High and critical levels of food insecurity and malnutrition are widespread and would likely slip towards catastrophic levels and looming famine if not addressed immediately. UNICEF says that at least 33,000 children in inaccessible parts of Tigray are severely malnourished and face imminent death without immediate help. UNICEF projects that 56,000 children under five will need treatment this year for severe acute malnutrition – almost six times higher than the average annual caseload for the region.

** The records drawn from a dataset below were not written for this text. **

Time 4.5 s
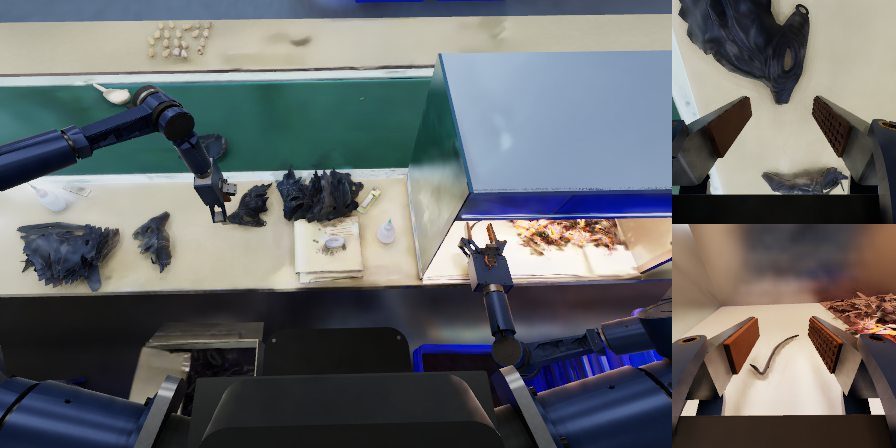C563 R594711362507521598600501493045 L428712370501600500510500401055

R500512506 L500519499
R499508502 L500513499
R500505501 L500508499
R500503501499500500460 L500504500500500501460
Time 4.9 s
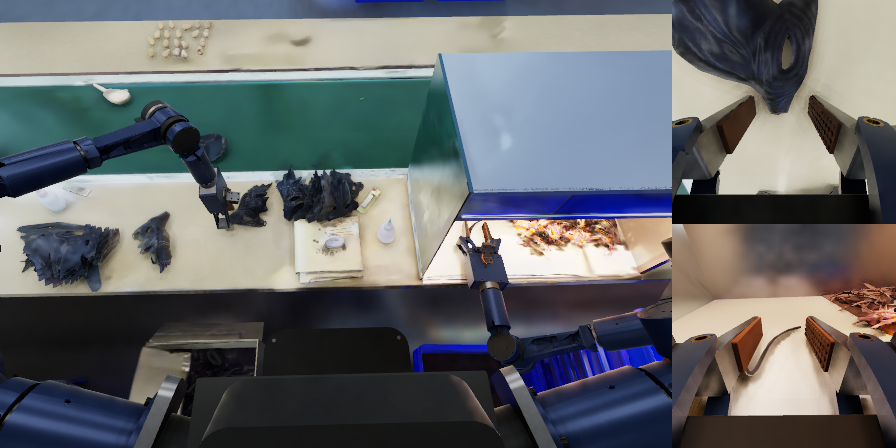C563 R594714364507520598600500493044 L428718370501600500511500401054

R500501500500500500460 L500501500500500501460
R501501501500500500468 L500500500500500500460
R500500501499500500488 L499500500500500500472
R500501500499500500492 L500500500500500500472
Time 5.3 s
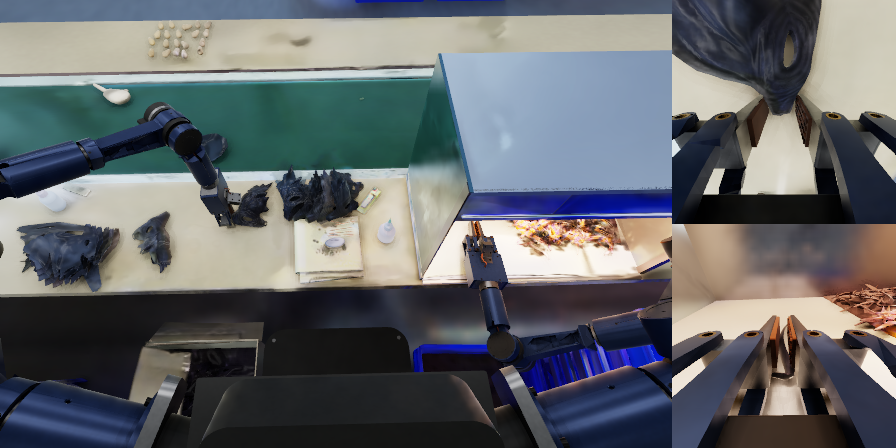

While partners continue to scale-up response, progress in some sectors is still insufficient to meet the high needs. Of the 3.2 million people targeted for water, sanitation and hygiene, for example, to date only about 20 percent or 631,000 people were reached. Access restrictions, insecurity, lack of fuel, damages to water systems, lack of spare parts and equipment to repair or maintain water systems as well as lack of funding are among the reasons behind this response gap.

Conflict-related sexual gender-based violence continues to be reported across the region. On 18 June, the eve of the International Day for the Elimination of Sexual Violence in Conflict, over 50 influential women from Africa or of African descent, signed an open letter in solidarity with the women and girls in Tigray. They urgently called for an immediate ceasefire; increased and timely humanitarian assistance for the survivors; and an independent justice mechanism to ensure that those responsible for the suffering are held to account.

Similarly, more than a dozen renowned women, including former Administrator of the UN Development Programme, Helen Clark, called the UN Security Council to “set up a tribunal to investigate the allegations of sexual violence in Tigray as a war crime, a crime against humanity, or a constitutive act of genocide”. They added that “failure by the international community to act would undo the progress made so far in eliminating sexual violence in conflict.”

In a joint statement on 18 June, EU High Representative, Joseph Borrell and UN Special Representative on Sexual Violence in Conflict, Pramila Patten, said they are deeply concerned about the use of sexual violence in the Tigray region and called on all parties involved in armed conflicts to heed the UN Secretary-General’s call for a global ceasefire and immediately end all acts of conflict-related sexual violence.

On 13 June, the G7 called for “an immediate cessation of hostilities, unimpeded humanitarian access to all areas and the immediate withdrawal of Eritrean forces.”